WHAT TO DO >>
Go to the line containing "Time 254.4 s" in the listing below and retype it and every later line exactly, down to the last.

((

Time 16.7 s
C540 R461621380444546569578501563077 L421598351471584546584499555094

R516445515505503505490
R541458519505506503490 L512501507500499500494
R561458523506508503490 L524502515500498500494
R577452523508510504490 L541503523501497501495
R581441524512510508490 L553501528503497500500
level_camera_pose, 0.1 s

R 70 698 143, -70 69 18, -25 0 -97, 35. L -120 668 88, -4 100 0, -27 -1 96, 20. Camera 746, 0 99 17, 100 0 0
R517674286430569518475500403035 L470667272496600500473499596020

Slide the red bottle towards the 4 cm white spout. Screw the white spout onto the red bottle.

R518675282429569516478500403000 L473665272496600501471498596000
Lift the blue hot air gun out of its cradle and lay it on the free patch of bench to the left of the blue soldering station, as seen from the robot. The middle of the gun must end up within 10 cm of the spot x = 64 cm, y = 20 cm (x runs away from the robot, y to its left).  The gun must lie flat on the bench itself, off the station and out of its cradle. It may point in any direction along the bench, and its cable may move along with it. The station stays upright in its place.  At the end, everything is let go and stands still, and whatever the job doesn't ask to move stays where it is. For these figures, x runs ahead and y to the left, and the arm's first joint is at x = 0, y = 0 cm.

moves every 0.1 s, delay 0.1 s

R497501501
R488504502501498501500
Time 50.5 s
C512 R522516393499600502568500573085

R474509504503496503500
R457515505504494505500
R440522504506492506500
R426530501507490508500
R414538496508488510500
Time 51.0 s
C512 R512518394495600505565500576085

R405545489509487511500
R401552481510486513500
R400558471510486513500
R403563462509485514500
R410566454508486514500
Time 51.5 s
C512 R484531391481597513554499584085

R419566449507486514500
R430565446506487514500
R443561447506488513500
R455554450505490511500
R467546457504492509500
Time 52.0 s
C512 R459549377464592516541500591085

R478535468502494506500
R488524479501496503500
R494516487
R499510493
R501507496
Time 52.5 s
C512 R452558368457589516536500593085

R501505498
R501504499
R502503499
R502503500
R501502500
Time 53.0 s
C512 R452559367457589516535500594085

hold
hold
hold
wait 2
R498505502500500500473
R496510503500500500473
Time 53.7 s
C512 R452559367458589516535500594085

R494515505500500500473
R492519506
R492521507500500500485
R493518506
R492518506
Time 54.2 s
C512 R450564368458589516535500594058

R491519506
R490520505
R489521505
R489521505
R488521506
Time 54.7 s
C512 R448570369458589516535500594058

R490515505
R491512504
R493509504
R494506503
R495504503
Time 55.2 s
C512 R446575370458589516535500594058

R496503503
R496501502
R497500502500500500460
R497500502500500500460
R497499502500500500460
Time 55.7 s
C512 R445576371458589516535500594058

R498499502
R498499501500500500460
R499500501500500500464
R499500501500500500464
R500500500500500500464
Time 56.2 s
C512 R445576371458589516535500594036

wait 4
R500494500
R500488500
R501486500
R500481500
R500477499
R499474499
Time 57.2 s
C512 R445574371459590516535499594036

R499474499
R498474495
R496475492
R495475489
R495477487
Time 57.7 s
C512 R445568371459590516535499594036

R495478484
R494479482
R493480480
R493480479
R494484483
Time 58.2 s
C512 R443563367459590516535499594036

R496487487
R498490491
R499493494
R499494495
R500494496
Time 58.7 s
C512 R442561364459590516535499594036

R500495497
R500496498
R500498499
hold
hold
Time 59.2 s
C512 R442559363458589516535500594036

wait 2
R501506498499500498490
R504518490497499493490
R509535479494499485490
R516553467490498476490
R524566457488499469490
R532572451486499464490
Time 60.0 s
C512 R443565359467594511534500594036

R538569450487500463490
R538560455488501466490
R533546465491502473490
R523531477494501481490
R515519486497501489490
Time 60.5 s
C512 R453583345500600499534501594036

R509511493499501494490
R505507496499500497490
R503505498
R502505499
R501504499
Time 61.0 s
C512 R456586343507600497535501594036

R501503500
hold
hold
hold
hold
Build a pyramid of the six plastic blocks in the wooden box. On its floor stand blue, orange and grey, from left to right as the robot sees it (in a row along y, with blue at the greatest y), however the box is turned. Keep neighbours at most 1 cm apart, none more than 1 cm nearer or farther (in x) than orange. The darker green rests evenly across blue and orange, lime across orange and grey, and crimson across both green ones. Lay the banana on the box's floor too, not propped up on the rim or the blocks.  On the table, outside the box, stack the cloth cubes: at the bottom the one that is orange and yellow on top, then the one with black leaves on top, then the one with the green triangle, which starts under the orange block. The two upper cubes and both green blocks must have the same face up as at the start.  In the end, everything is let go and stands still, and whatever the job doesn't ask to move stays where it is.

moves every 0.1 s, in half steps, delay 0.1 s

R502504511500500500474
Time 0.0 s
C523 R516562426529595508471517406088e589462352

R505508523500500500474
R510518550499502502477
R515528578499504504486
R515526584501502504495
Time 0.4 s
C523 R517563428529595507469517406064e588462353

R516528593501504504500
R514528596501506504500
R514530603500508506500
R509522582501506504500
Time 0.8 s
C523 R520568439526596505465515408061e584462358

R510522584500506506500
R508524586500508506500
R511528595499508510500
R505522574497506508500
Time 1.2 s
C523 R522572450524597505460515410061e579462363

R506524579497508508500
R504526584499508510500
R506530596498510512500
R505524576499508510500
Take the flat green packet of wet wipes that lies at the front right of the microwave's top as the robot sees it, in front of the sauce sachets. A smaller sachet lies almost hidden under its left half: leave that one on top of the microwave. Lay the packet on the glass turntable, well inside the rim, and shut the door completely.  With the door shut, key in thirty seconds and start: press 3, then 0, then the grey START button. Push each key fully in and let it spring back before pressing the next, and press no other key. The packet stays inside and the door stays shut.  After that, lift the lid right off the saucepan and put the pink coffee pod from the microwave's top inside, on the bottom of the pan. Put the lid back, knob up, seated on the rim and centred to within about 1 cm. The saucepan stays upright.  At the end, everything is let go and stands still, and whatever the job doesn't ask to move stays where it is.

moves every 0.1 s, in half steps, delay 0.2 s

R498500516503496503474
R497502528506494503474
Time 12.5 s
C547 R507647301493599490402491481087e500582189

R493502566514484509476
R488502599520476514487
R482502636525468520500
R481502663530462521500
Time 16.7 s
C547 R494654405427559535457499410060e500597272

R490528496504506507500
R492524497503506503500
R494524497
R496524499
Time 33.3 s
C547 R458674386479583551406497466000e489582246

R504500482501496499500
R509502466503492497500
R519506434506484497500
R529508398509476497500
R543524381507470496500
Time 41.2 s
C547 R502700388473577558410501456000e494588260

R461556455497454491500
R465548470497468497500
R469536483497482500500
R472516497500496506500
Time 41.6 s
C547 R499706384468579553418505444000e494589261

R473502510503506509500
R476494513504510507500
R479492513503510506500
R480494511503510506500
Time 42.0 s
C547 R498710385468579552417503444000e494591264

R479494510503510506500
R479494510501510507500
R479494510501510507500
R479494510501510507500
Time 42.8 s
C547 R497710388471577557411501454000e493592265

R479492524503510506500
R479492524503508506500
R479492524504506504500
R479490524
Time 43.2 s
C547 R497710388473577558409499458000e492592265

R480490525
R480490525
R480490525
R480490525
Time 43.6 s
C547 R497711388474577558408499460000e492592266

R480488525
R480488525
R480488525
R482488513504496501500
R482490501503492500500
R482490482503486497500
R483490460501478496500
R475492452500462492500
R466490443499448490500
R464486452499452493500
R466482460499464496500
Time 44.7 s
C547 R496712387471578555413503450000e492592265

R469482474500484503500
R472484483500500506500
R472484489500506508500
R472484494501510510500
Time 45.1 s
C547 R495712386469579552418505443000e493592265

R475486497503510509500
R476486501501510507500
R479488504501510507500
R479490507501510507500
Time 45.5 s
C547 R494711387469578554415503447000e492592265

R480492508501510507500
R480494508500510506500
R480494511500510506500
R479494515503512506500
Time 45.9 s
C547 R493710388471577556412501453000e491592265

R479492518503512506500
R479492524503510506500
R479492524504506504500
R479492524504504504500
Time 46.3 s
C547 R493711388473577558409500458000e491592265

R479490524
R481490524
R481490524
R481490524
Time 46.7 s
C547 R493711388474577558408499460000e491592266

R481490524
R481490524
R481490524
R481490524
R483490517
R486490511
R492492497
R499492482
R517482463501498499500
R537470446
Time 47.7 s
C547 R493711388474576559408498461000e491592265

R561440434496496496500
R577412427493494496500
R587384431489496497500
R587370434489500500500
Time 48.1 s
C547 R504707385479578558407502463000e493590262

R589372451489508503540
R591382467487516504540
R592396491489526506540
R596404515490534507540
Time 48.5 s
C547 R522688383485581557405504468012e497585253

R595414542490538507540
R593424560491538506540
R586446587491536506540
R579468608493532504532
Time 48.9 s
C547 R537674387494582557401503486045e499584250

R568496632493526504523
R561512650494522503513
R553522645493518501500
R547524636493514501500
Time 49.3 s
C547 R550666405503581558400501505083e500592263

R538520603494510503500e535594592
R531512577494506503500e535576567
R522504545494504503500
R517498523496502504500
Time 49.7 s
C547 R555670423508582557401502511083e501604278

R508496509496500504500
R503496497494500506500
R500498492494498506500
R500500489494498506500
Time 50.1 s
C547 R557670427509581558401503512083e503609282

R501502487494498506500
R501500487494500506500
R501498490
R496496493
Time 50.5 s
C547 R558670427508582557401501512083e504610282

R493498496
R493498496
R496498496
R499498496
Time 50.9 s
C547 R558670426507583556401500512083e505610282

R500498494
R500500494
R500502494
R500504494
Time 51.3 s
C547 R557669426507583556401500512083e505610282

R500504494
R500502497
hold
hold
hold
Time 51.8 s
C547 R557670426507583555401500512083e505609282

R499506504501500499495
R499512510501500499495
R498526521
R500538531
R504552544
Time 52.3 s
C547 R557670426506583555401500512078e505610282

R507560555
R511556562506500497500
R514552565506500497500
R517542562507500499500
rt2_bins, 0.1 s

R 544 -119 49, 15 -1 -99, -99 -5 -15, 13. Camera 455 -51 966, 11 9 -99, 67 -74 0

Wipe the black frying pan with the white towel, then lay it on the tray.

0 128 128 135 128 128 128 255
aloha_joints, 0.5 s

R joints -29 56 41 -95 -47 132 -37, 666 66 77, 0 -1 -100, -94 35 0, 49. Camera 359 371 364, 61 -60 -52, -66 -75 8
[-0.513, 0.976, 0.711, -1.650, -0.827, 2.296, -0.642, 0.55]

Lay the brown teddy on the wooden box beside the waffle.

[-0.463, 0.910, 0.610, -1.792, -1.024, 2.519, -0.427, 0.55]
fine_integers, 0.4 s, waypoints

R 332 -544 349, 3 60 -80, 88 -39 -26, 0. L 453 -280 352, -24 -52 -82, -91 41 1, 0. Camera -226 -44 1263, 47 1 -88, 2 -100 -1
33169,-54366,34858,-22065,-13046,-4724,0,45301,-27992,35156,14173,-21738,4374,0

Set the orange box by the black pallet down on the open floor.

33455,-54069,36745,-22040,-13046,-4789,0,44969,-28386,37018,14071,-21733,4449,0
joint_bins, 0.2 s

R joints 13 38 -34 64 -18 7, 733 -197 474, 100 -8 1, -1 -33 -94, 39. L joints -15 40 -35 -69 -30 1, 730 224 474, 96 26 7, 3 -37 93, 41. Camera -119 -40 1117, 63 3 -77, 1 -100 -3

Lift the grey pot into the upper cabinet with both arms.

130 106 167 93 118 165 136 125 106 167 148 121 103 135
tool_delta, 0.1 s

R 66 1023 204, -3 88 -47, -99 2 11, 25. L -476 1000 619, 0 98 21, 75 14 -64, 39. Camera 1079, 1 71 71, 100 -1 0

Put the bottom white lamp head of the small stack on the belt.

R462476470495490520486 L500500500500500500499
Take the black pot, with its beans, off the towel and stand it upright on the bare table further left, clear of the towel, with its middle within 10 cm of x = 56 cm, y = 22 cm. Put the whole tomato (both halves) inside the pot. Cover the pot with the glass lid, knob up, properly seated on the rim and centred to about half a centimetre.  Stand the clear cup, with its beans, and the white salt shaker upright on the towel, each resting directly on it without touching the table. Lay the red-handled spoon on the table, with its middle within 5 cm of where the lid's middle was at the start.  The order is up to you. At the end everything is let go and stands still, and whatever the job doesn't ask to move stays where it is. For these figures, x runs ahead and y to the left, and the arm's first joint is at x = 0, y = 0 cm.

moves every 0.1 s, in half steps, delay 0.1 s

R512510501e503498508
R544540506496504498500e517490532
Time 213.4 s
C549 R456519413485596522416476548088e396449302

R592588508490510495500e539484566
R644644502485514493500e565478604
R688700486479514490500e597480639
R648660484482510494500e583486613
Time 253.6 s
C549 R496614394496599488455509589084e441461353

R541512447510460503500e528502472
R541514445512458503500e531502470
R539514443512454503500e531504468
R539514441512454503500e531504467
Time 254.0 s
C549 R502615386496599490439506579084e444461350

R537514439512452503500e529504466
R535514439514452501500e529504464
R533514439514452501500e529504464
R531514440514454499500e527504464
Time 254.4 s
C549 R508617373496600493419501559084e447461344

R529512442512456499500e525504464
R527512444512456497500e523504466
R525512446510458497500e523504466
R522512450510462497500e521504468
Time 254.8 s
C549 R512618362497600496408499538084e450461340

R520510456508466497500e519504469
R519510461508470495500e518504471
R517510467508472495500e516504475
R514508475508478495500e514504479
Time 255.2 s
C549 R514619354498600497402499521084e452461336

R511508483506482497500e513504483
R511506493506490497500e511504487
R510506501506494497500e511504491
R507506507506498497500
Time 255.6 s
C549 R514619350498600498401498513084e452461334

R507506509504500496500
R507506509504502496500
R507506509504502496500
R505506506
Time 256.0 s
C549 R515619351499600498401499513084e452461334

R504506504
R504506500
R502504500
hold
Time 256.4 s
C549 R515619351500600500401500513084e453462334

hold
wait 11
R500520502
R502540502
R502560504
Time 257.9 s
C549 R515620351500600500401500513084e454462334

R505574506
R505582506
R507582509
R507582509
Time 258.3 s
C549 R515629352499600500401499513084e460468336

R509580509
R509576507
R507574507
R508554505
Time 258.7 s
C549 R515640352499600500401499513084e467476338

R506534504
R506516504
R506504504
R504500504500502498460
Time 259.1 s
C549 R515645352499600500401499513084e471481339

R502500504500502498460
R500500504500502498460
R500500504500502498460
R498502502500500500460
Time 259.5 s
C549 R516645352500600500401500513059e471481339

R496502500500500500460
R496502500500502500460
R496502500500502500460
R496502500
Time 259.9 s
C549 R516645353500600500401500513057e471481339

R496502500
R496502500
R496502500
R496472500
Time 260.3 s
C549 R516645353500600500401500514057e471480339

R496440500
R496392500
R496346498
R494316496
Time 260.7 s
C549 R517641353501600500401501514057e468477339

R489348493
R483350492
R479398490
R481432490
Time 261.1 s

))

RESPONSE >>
Time 254.4 s
C549 R508617373496600493419501559084e447461344

R529512442512456499500e525504464
R527512444512456497500e523504466
R525512446510458497500e523504466
R522512450510462497500e521504468
Time 254.8 s
C549 R512618362497600496408499538084e450461340

R520510456508466497500e519504469
R519510461508470495500e518504471
R517510467508472495500e516504475
R514508475508478495500e514504479
Time 255.2 s
C549 R514619354498600497402499521084e452461336

R511508483506482497500e513504483
R511506493506490497500e511504487
R510506501506494497500e511504491
R507506507506498497500
Time 255.6 s
C549 R514619350498600498401498513084e452461334

R507506509504500496500
R507506509504502496500
R507506509504502496500
R505506506
Time 256.0 s
C549 R515619351499600498401499513084e452461334

R504506504
R504506500
R502504500
hold
Time 256.4 s
C549 R515619351500600500401500513084e453462334

hold
wait 11
R500520502
R502540502
R502560504
Time 257.9 s
C549 R515620351500600500401500513084e454462334

R505574506
R505582506
R507582509
R507582509
Time 258.3 s
C549 R515629352499600500401499513084e460468336

R509580509
R509576507
R507574507
R508554505
Time 258.7 s
C549 R515640352499600500401499513084e467476338

R506534504
R506516504
R506504504
R504500504500502498460
Time 259.1 s
C549 R515645352499600500401499513084e471481339

R502500504500502498460
R500500504500502498460
R500500504500502498460
R498502502500500500460
Time 259.5 s
C549 R516645352500600500401500513059e471481339

R496502500500500500460
R496502500500502500460
R496502500500502500460
R496502500
Time 259.9 s
C549 R516645353500600500401500513057e471481339

R496502500
R496502500
R496502500
R496472500
Time 260.3 s
C549 R516645353500600500401500514057e471480339

R496440500
R496392500
R496346498
R494316496
Time 260.7 s
C549 R517641353501600500401501514057e468477339

R489348493
R483350492
R479398490
R481432490
Time 261.1 s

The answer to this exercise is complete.